Squeeze-and-Excitation

Tags: ConvNets, Decreased GPU Throughput, Increased Accuracy, Method, Capacity

TL;DR

Adds a channel-wise attention operator in CNNs. Attention coefficients are produced by a small, trainable MLP that uses the channels’ globally pooled activations as input.

Squeeze-and-Excitation

After an activation tensor \(\mathbf{X}\) is passed through Conv2d \(\mathbf{F}_{tr}\) to yield a new tensor \(\mathbf{U}\), a Squeeze-Excitation (SE) module scales the channels in a data-dependent manner. The scales are produced by a single-hidden-layer fully-connected network whose input is the global-averaged-pooled \(\mathbf{U}\). This can be seen as a channel-wise attention mechanism.

Attribution

Squeeze-and-Excitation Networks by Jie Hu, Li Shen, and Gang Sun (2018).

Code and Hyperparameters

latent_channels - Number of channels to use in the hidden layer of MLP that computes channel attention coefficients.
min_channels - The minimum number of output channels in a Conv2d for an SE module to be added afterward.

Applicable Settings

Applicable to convolutional neural networks. Currently only implemented for CNNs with 2d inputs (e.g., images).

Example Effects

0.5-1.5% accuracy gain, roughly 25% slowdown of the model. E.g., we’ve seen an accuracy change from 76.1 to 77.2% on ImageNet with ResNet-50, in exchange for a training throughput decrease from 4500 samples/sec to 3500 samples/sec on eight RTX 3080 GPUs.

Implementation Details

Squeeze-Excitation blocks apply channel-wise attention to an activation tensor \(\mathbf{X}\). The attention coefficients are produced by a single-hidden-layer MLP (i.e., fully-connected network). This network takes in the result of global average pooling \(\mathbf{X}\) as its input vector. In short, the average activations within each channel are used to produce scalar multipliers for each channel.

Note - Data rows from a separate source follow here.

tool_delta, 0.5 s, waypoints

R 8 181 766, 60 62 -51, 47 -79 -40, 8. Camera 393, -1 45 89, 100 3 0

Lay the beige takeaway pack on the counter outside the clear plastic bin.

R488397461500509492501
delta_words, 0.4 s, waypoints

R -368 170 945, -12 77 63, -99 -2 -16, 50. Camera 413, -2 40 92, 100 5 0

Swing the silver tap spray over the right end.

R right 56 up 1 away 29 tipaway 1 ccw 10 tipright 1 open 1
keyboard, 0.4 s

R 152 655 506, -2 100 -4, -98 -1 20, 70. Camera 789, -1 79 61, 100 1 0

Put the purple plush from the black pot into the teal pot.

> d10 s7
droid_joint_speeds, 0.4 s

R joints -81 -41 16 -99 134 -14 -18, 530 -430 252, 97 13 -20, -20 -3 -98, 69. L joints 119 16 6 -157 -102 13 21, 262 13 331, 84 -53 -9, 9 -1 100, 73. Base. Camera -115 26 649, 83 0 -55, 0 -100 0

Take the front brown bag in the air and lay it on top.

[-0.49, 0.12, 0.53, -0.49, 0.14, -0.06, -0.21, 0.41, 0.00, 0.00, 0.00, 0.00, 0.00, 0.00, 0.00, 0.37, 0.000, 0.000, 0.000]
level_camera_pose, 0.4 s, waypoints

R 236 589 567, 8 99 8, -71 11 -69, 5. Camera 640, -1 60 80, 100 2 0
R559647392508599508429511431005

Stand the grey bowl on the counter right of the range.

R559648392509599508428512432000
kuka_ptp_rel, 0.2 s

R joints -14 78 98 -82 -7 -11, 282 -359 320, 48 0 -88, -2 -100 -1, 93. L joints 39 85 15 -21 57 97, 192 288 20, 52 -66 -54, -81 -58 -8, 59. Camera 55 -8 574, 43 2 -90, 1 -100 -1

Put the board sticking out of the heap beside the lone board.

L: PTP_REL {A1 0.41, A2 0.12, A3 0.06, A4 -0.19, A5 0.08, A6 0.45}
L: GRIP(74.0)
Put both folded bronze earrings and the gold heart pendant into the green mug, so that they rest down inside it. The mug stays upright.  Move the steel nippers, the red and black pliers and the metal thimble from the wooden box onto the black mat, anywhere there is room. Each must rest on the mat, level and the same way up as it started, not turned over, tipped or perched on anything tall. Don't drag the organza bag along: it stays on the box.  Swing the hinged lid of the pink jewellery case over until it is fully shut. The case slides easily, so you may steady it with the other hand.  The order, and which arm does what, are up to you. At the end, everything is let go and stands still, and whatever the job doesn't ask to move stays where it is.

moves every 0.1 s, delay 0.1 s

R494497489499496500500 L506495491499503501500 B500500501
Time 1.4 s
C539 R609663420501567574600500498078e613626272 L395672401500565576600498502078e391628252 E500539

In order to be architecture-agnostic, our implementation applies the SE attention mechanism after individual conv2d modules, rather than at particular points in particular networks. This results in more SE modules being present than in the original paper.

Our implementation also allows applying the SE module after only certain conv2d modules, based on their channel count (see hyperparameter discussion).

Suggested Hyperparameters

latent_channels - 64 yielded the best speed-accuracy tradeoffs in our ResNet experiments. The original paper expressed this as a “reduction ratio” \(r\) that makes the MLP latent channel count a fraction of the SE block’s input channel count. We also support specifying latent_channels as a fraction of the input channel count, although we’ve found that it tends to yield a worse speed vs accuracy tradeoff.
min_channels - For typical CNNs that have lower channel count at higher resolution, this can be used to control where in the network to start applying SE blocks. Ops with higher channel counts take longer to compute relative to the time taken by the SE block. An appropriate value is architecture-dependent, but we weakly suggest setting this to 128 if the architecture in question has modules with at least this many channels.

Considerations

This method tends to consistently improve the accuracy of CNNs both in absolute terms and when controlling for training and inference time. This may come at the cost of a roughly 20% increase in inference latency, depending on the architecture and inference hardware.

Composability

Because SE modules slow down the model, they compose well with methods that make the data loader slower (e.g., RandAugment) or that speed up each training step (e.g., Selective Backprop). In the former case, the slower model allows more time for the data loader to run. In the latter case, the initial slowdown allows techniques that accelerate the forward and backward passes to have a greater effect before they become limited by the data loader’s speed.